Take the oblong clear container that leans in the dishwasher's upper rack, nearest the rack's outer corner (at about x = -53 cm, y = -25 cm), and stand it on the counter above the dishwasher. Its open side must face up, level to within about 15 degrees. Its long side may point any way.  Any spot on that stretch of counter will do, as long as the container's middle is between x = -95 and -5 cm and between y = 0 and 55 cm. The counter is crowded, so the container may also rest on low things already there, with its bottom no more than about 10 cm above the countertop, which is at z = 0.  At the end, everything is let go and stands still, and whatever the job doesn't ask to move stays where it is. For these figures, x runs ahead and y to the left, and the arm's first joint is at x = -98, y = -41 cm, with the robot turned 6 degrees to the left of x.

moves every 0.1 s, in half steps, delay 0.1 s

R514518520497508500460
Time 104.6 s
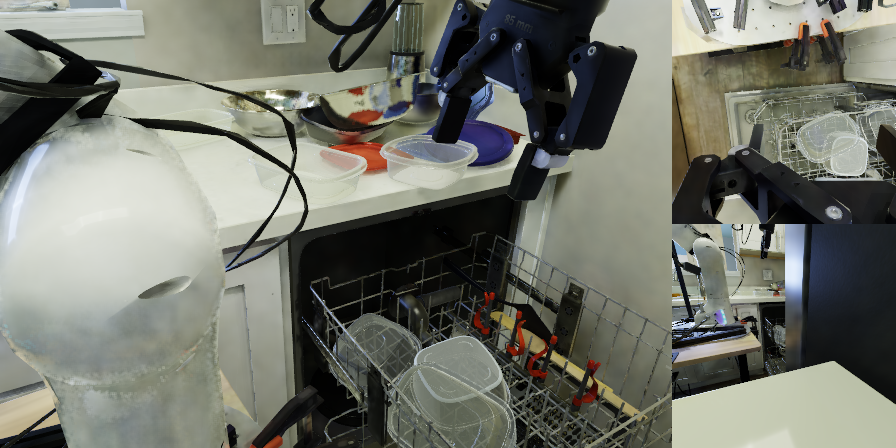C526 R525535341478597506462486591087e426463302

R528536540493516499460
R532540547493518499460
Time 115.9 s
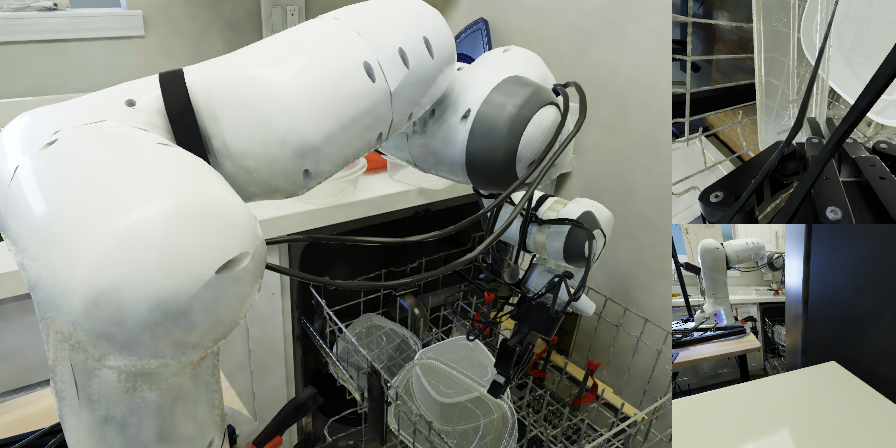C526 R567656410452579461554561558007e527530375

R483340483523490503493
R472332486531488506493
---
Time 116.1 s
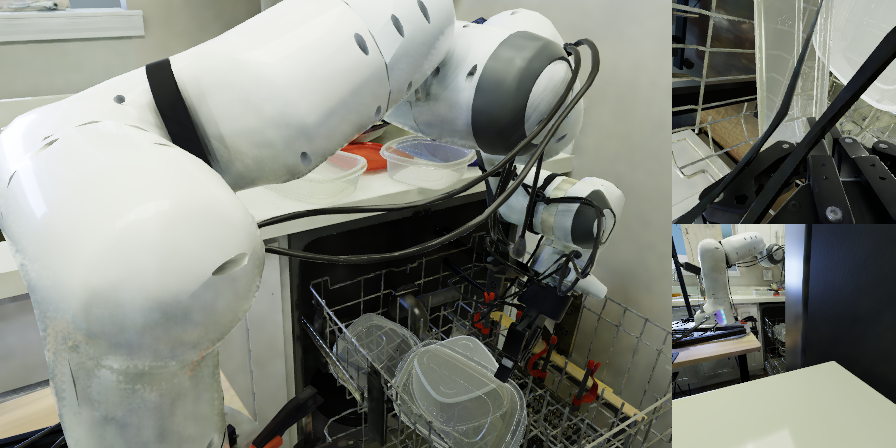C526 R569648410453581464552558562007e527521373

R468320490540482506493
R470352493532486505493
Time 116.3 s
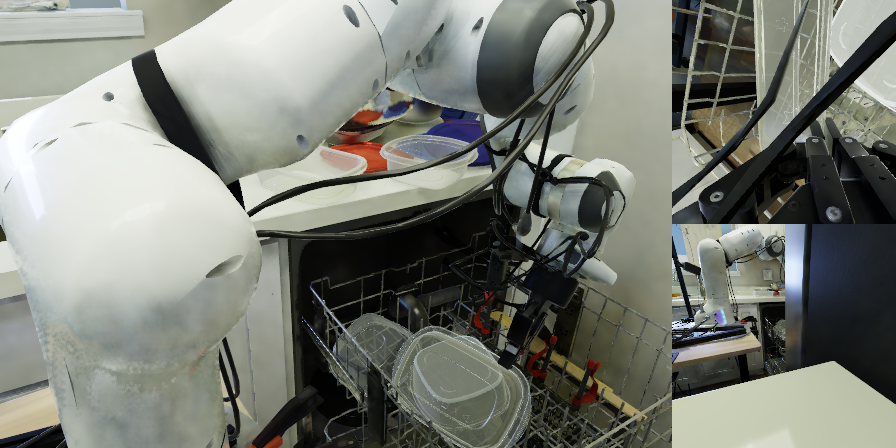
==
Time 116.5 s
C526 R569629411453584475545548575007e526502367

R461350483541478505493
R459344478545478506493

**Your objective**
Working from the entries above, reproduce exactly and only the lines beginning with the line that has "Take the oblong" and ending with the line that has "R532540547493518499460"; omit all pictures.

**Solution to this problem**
Take the oblong clear container that leans in the dishwasher's upper rack, nearest the rack's outer corner (at about x = -53 cm, y = -25 cm), and stand it on the counter above the dishwasher. Its open side must face up, level to within about 15 degrees. Its long side may point any way.  Any spot on that stretch of counter will do, as long as the container's middle is between x = -95 and -5 cm and between y = 0 and 55 cm. The counter is crowded, so the container may also rest on low things already there, with its bottom no more than about 10 cm above the countertop, which is at z = 0.  At the end, everything is let go and stands still, and whatever the job doesn't ask to move stays where it is. For these figures, x runs ahead and y to the left, and the arm's first joint is at x = -98, y = -41 cm, with the robot turned 6 degrees to the left of x.

moves every 0.1 s, in half steps, delay 0.1 s

R514518520497508500460
Time 104.6 s
C526 R525535341478597506462486591087e426463302

R528536540493516499460
R532540547493518499460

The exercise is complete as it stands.